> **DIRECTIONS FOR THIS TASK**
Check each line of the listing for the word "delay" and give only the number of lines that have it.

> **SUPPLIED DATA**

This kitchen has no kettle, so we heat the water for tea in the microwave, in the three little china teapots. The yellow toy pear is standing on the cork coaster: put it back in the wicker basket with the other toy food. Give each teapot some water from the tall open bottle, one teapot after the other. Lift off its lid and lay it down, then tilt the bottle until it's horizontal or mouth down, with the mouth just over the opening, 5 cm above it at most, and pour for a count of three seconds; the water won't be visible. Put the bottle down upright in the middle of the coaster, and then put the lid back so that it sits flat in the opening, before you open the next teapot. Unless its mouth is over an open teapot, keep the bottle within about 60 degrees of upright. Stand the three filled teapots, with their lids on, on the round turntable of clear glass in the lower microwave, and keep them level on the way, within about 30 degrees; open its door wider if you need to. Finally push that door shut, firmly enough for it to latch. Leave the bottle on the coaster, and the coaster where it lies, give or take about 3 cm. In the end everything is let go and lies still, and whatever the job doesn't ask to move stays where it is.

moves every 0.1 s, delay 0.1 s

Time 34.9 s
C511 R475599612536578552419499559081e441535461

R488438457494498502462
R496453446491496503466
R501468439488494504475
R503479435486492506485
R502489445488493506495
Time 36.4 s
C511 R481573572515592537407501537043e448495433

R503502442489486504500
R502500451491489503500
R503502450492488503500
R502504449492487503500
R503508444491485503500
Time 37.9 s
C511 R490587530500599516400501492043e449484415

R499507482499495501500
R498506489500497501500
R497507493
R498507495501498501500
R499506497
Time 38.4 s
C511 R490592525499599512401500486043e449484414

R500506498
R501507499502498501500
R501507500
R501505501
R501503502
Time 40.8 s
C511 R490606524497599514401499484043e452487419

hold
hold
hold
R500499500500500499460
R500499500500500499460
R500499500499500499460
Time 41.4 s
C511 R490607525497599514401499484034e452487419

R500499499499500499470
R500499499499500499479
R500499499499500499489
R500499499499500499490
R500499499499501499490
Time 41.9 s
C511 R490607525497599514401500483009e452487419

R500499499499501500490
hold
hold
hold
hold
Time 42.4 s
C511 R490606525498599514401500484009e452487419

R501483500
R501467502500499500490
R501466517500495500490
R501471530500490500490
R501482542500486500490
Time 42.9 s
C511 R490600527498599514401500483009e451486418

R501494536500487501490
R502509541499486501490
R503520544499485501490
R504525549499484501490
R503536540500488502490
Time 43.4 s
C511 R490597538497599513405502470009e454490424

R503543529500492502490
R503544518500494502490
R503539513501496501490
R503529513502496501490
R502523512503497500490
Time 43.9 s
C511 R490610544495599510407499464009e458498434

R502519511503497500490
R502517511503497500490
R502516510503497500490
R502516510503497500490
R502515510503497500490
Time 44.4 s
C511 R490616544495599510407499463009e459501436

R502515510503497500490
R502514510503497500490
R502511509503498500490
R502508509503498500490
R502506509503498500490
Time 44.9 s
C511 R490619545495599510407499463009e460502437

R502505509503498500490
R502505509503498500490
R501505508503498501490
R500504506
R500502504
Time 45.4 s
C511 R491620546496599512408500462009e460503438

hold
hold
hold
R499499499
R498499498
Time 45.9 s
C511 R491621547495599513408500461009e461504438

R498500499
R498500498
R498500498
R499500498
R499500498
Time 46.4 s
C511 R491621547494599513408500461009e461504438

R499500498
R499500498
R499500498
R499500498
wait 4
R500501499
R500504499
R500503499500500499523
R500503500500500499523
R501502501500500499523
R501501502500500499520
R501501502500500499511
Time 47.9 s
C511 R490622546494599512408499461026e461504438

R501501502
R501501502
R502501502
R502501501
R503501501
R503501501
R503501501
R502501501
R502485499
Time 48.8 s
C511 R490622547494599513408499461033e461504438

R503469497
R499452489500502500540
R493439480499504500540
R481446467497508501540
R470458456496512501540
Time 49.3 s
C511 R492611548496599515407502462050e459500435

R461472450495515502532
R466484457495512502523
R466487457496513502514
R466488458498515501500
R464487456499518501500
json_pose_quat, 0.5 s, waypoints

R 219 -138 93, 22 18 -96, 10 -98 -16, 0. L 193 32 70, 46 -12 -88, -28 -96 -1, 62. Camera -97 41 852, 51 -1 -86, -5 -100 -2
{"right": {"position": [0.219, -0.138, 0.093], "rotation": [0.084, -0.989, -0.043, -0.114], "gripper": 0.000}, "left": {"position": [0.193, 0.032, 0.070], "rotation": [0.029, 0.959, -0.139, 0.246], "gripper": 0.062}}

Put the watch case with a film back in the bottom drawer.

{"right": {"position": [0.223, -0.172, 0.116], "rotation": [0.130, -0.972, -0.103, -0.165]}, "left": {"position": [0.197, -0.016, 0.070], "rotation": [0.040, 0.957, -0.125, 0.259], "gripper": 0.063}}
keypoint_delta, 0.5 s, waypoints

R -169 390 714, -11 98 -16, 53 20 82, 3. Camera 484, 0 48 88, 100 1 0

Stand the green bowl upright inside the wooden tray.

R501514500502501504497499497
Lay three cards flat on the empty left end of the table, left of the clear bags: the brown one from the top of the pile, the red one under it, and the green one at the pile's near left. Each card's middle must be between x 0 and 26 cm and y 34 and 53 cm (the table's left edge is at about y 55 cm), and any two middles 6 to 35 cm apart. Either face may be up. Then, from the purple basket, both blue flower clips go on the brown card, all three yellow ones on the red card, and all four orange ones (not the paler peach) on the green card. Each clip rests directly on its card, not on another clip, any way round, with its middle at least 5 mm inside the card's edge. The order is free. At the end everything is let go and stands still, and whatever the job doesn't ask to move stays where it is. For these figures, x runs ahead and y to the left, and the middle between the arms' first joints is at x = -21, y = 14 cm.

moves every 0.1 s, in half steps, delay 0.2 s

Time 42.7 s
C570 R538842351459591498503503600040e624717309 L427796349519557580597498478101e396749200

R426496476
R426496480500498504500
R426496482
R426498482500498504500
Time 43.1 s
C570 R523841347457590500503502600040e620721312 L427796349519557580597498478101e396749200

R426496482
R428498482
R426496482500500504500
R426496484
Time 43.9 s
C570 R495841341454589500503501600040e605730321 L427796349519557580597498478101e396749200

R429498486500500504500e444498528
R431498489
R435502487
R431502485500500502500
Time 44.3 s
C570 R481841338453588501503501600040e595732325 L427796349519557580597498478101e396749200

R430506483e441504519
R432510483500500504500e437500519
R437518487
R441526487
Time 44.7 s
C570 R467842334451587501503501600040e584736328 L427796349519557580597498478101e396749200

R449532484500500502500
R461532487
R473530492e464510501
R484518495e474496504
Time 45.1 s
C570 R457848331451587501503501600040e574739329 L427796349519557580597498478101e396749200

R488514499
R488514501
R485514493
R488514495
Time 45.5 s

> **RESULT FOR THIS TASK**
2